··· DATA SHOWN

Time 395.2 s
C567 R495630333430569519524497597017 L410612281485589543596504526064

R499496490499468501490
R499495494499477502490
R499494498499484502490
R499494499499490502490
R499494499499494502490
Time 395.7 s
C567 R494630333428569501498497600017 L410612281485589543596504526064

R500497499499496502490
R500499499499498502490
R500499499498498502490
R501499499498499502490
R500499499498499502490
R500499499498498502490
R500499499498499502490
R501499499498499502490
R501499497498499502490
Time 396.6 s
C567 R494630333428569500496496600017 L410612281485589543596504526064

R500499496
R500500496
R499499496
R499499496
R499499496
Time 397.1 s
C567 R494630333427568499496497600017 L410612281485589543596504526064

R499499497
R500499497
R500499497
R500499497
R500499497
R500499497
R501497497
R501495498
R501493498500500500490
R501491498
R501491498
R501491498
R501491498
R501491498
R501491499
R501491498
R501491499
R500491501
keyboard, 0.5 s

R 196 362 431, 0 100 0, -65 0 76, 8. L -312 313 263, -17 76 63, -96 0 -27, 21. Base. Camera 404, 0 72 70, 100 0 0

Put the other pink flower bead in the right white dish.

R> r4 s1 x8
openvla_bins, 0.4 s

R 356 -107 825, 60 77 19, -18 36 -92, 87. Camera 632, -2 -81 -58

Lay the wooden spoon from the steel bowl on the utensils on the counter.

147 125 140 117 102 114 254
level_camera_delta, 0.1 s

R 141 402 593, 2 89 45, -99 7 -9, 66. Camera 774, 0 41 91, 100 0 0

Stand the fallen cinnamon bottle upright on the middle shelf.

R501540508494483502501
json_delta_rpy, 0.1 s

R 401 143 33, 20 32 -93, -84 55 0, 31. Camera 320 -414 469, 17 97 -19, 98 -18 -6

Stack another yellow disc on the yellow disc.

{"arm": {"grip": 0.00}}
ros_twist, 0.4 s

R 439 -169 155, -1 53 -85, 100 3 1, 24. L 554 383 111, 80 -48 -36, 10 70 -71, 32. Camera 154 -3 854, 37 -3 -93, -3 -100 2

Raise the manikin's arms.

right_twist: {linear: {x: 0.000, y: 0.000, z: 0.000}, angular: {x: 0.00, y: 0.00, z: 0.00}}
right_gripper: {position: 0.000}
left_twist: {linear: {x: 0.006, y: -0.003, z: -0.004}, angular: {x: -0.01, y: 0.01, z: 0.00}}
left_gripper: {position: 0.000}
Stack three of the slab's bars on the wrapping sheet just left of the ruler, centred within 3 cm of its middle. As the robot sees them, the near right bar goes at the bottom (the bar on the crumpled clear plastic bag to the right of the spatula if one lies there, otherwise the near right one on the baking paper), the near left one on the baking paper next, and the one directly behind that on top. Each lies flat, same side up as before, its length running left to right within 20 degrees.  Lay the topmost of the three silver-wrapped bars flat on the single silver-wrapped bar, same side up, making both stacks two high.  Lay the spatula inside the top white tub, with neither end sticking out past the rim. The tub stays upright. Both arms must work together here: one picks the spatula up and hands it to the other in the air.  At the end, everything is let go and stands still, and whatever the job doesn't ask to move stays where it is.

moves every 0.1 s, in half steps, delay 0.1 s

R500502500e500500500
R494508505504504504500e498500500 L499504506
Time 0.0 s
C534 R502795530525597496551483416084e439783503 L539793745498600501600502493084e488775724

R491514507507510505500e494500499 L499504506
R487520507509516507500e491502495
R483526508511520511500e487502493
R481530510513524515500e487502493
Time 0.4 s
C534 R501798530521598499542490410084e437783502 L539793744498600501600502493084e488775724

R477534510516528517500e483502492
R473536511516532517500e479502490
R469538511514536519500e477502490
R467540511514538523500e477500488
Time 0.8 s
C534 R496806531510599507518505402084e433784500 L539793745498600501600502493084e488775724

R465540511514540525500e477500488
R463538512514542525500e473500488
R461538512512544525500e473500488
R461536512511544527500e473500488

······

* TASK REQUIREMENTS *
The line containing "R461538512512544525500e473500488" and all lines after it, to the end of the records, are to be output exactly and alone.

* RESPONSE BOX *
R461538512512544525500e473500488
R461536512511544527500e473500488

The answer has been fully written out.